Soil C:N ratio is often regarded as an important predictor of soil net Nmin as it determines the transition from net N immobilisation to net N mineralisation16,42. However, soil C:N was not important in our study as all but one (temple.us) of our grassland soils had C:N ratios below the critical threshold of 20. Also contrary to our expectations, realised and potential soil net Nmin were both partially constrained by climatic variables. Interestingly, temperature of the wettest quarter positively influenced realised soil net Nmin, but had a negative effect on potential Nmin (Table 2, also see Fig. 5). This pattern suggests that N mineralisation may ‘acclimatise’ along climate gradients43,44: greater mineralisation occurring in a warmer and wetter climate may lead to the depletion of easily available organic N pools compared to soils from cooler climates. When incubated under constant temperature in the laboratory, mineralisation rates from substrate-depleted soils from warmer climates were less than those from soils of cold regions where labile organic N has accumulated for centuries43,44. Alternatively, physical disturbance and disruption of the soil structure caused by sieving and sample homogenisation may have more profoundly affected the samples from warmer and wetter climates. Finally, it could be that the soil microbes did not perform as well as expected in the laboratory because the 20 °C incubation temperature was considerably lower than the field temperatures during peak growing season at the warmer and wetter sites. Thus, the potentials we measured may not have represented full potential mineralisation for these sites.

Fig. 5
figure 5

Global drivers of realised soil net N mineralisation (soil net Nmin). a Structural equation modelling diagram representing connections between climatic conditions, soil physical, chemical and biological properties found to influence realised and potential soil net N mineralisation. The width of the connections represents estimates of the standardised path coefficients, with solid lines representing a positive relationship and dashed lines a negative relationship. Significant connections and R2 are shown in black, non-significant ones in light-grey. b Standardised total, direct and indirect effects of variables associated with realised soil net N min. p < 0.1, *p < 0.05, **p < 0.01, ***p < 0.001. Clay content = soil clay content, Microbial biomass = soil microbial biomass, Tvar = temperature seasonality, T.q.wet = temperature of the wettest quarter. The total number of observations = 85, the total number of sites = 30

Estimating soil net N mineralisation in grasslands worldwide

By combining the identified main drivers from the LMMs and potential net Nmin (Figs. 3 and 5, Table 1), we produced a SEM model that explained 33% (marginal R2) of the variation in realised soil net Nmin across these grasslands (Fig. 5a). This is similar to the explained variability in potential soil net Nmin measured in other studies14,16,19. The model revealed a new system-level understanding of the controls on global-scale patterns in realised net Nmin by showing that temperature of the wettest quarter, soil microbial biomass, and potential soil net Nmin (positive effects) can be directly related to realised soil net Nmin.

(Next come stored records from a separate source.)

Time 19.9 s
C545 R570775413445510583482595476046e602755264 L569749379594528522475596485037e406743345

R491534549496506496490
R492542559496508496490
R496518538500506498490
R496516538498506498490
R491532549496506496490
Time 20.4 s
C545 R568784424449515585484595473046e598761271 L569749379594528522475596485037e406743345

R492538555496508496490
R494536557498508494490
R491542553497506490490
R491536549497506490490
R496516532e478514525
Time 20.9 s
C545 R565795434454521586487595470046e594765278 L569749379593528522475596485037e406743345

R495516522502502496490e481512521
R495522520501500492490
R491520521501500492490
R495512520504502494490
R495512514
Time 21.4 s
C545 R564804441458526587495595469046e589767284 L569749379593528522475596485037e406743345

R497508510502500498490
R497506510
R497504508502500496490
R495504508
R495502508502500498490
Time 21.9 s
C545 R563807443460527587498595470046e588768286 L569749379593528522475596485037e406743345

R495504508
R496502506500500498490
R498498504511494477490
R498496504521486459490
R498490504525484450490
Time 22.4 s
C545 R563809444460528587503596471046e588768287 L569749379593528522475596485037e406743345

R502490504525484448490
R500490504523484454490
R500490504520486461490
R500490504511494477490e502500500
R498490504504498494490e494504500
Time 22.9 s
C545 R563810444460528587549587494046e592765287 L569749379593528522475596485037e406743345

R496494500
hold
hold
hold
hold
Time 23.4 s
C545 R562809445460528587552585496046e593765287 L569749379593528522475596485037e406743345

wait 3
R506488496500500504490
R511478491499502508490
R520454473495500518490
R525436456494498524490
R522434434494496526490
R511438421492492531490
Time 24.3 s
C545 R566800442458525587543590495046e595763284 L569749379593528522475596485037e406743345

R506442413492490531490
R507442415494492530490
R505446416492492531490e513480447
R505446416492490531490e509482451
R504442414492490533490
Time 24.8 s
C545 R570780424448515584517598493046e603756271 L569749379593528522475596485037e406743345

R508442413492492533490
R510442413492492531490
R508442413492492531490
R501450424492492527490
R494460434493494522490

Soils with higher clay content, which have higher soil microbial biomass, have higher potential soil net Nmin, altogether having a positive effect on realised soil net Nmin (Fig. 5a, b). The negative effect of temperature of the wettest quarter and the positive effect of temperature variability represent a legacy effect of climate on soil properties that affect potential soil net Nmin. Again, our findings were very similar when we substituted soil microbial biomass with soil organic C (Supplementary Fig. 6).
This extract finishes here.